深呼吸を一つして、自分の思考を落ち着かせた。


(落ち着け…、架陰さまも、西原も戦えないこの状況で…、私は何をすべきか…!)


やるべきことを整理する。


まず、架陰と西原を救出すること。腹を貫かれているが、摂取系の回復薬を所持しているハンターと合流することさえできれば、命は助けることができる。


そして、城之内カレンを止めることだった。


(逃げちゃだめだ! このままだと、あの子は、また人を傷つける…!)


優先すべきは、架陰と西原の命。


「先に助ける!」


花蓮はブーツで地面を蹴ると、ビルのガラスの中で倒れている架陰に向かって走り始めた。


だが、カレンがそれを許さない。


指を鳴らした瞬間、花蓮の目の前に、茨が現れた。


「くっ!」


花蓮は腰を落とし、首をのけ反らせると、滑るように茨の下をかいくぐり、攻撃を回避した。


だが、茨の追撃は止まらない。


さらに前方に、無数の茨が、レーザートラップのように現れて、彼女の行方を阻んだ。


「お願い! おとなしくしていて!」


花蓮は【名刀・絹道】を握ると、それを使って茨を斬り落とす。


それだけではない。


細い足を軸にして、柔らかい身体をしならせて、ゆらりゆらりと茨を躱していった。


「名刀、絹道! 第一航路!」


茨の包囲網を抜け出した。






「【鴎】!」






その瞬間、張り巡らされていた茨は、一瞬の内にバラバラに切り刻まれた。


空気に溶け込むようにして消える。


「よし、茨を突破した」


花蓮はガラスを踏みしめながらビルの中に入ると、そこに倒れている架陰の身体を抱え起こした。

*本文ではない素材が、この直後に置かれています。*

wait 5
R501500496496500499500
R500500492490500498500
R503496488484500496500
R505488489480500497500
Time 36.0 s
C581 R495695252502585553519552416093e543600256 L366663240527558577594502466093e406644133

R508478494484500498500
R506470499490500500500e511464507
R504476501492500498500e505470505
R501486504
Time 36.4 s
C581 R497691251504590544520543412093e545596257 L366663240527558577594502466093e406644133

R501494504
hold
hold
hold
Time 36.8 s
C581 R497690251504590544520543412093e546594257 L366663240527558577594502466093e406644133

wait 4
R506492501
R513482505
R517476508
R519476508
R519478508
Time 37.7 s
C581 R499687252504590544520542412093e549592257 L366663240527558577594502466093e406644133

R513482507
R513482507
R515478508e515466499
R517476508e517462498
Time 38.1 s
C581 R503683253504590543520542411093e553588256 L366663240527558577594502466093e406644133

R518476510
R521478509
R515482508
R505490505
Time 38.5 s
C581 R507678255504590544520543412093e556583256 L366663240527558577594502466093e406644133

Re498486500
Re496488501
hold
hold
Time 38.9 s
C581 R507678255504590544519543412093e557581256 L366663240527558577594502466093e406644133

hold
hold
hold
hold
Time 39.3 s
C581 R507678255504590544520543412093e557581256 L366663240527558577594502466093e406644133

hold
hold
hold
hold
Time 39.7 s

「架陰さま! 起きてください! すぐに撤退しましょう!」


だが、架陰は反応しなかった。


「架陰さま…」


まずい状況だ。


このままだと、西原と架陰が死ぬ。


殺されてしまう。


風が掠れるような息をしているということは、まだ命は繋ぎとめているようだ。目は混濁して、抱きかかえられた時も、ピクリとも動かない。


「早くしないと…」


架陰を抱きかかえたまま、花蓮は走り出した。


次は西原を回収する。


だが、架陰を背負っただけで、彼女の動きは鈍くなっていた。


当然、腹の重さで重くなった鼠をカレンが見逃すわけなく、すぐさま茨を放った。


「あうっ!」


花蓮の右足に激痛が走る。


花蓮は、架陰を放り出して、その場に倒れこんだ。


「まずい、足をやられた…」


見れば、右足首の腱がパックリと裂けて、血が流れ出ていた。


せめて架陰と西原は助けようと、地面に血痕を残しながら這う。


「架陰さま…」


だが、次の瞬間、花蓮の背中に重いものが乗っかった。


カレンだった。


カレンは、憎しみの目で、花蓮を見下ろした。


花蓮は懇願する。


「お願い、紅愛、あの人だけでも…」


「私は、城之内カレン…」



そして、無情な茨を彼女に突き刺した。